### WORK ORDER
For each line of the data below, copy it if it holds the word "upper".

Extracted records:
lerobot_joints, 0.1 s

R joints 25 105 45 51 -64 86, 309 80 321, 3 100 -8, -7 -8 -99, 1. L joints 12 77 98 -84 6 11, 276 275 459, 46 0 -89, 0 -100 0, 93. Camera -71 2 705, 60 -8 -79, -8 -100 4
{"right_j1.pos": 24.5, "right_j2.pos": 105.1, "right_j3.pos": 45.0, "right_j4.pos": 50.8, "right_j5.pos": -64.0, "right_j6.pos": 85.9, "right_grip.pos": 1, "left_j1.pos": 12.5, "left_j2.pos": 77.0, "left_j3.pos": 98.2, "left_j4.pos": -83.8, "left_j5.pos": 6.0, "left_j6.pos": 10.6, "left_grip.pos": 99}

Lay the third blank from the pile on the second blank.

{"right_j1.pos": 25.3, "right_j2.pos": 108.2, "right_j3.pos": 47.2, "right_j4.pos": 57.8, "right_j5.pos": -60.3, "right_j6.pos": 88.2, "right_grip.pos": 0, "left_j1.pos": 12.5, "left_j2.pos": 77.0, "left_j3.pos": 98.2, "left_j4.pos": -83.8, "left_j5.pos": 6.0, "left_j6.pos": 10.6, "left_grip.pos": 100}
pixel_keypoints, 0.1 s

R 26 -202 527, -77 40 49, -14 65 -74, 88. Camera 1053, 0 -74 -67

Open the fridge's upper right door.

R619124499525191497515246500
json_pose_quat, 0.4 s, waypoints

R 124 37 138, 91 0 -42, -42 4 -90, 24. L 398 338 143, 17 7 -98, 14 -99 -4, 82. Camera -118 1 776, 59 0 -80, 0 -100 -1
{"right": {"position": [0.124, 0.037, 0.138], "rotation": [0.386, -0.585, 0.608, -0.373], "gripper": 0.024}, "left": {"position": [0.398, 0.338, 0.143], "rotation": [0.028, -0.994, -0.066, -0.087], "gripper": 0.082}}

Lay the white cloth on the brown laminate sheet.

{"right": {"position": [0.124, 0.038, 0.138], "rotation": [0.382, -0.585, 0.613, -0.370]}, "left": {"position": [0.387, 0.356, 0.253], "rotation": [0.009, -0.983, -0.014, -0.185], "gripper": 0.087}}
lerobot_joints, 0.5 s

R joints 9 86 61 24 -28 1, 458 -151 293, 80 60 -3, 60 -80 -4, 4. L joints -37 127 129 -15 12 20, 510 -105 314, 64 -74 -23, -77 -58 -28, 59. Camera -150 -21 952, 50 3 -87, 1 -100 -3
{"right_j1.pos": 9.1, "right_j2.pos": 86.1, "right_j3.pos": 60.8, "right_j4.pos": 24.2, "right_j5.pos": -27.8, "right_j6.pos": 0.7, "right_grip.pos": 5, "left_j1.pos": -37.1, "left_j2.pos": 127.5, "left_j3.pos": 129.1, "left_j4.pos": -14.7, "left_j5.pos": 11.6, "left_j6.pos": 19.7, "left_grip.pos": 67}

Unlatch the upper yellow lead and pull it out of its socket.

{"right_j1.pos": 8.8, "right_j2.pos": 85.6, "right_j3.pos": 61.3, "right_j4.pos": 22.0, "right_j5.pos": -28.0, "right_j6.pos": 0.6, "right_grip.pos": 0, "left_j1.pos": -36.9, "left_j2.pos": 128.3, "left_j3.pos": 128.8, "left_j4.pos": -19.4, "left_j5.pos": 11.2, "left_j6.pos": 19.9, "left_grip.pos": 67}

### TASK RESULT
Open the fridge's upper right door.
Unlatch the upper yellow lead and pull it out of its socket.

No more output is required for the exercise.